Il 20 maggio scorso si è celebrata la Giornata mondiale delle api, una data importante per ricordare a tutti che la funzione di questo piccolo grande insetto, cioè l’impollinazione, è alla base della nostra sopravvivenza e dell’ambiente in cui viviamo.

L’ape fornisce un servizio all’ecosistema di lampante utilità; da anni però i cambiamenti climatici, i parassiti e l’agricoltura intensiva hanno compromesso la sopravvivenza di questi imenotteri provocandone un declino vistoso.
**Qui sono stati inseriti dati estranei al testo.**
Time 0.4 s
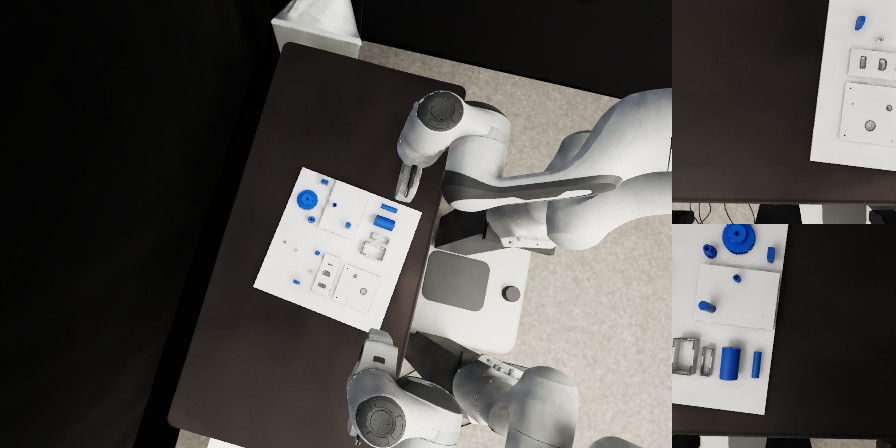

Ne sa qualcosa Marco Vettori, presidente dell’associazione “Apicoltori di Fiemme e Fassa che esiste da una trentina d’anni e a oggi conta circa 160 soci. “Ogni anno organizziamo il corso per principianti, le iscrizioni sono sempre di più”, racconta soddisfatto Vettori. A fine corso pochi di loro diventeranno allevatori di “apis mellifera”, ma stupisce positivamente il grande interesse e la curiosità.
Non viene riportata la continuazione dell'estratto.